Defendant thereafter filed a motion for protective order to prevent or suspend all further inspection of the computer systems, and for attorneys’ fees.  Plaintiff moved for a finding of contempt based on defense counsel’s violation of the inspection order, and moved for sanctions in the form of attorneys’ fees

The court denied defendant’s motion and granted plaintiff’s motion for sanctions.  It found that, although defense counsel may have provided some access to defendant’s servers and networks, the majority of the inspection was thwarted by defense counsel’s “obstructive tactics.”  The court criticized defense counsel’s changing positions:

In summary, over the course of nine months, the Defense Attorneys’ position regarding the DSFG Reports went from:  (1) not being able to produce the documents, to (2) claiming that the documents could not be found, to (3) offering to "recreate" the documents, to (4) claiming that producing the documents would be "overly burdensome," to (5) hypothesizing that the Plaintiff fraudulently produced the June 2004 DSFG Report, to (6) after receiving Sachse’s incriminating email, producing four of the eleven missing DSFG Reports.  The Court, finding this behavior to be erratic, held a telephonic conference on January 9, 2008, to discuss the whereabouts of the seven remaining DSFG Reports.  During the conference the Defense Attorneys gave an express assurance that such reports could not be located and an implied assurance that the erratic behavior displayed over the prior nine months of discovery would end.  As the Consultant’s affidavit reveals, the Defense Attorneys failed to act in good faith during the inspection, so an order requiring the Defense Attorneys to pay the reasonable expenses associated with the Plaintiff Attorney’s efforts to compel discovery is just.

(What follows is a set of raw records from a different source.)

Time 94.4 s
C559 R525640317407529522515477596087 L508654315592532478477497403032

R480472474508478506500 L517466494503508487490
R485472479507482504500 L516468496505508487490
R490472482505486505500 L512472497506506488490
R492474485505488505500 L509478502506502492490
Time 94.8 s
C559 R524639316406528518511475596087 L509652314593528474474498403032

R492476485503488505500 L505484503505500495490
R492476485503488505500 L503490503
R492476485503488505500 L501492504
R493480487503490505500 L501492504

The court further concluded that defendant’s failure to comply with the Inspection Order and to set forth a consistent and fair reason as to the existence of the DSFG Reports was “inexcusable.”

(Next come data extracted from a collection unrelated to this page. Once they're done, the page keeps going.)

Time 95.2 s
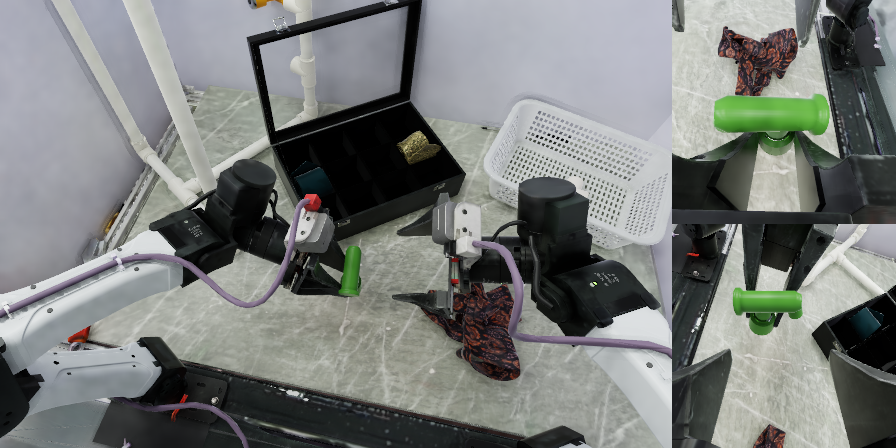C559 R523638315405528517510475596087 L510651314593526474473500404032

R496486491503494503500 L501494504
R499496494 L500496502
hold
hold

Accordingly, the court granted plaintiff’s motion for sanctions, and ordered the defense attorneys to pay to plaintiff’s counsel the reasonable expenses and fees associated with enforcing the inspection order, drafting the motions for contempt and for sanctions, and rescheduling the inspection of defendant’s electronic records.  Further, the court ordered the defense attorneys to pay the consultant the reasonable expenses and fees incurred for the preparation, travel, and investigative work that was completed on February 28, 2008.  In addition, the court ordered the defense attorneys to permit the defendant’s electronic records to be inspected under the same terms as previously ordered.

The court denied plaintiff’s request for entry of a default judgment as a sanction, but warned defense counsel that, in the event that they did not comply in full with the court’s directives, it would consider striking the defendant’s answer and entering a default judgment against it.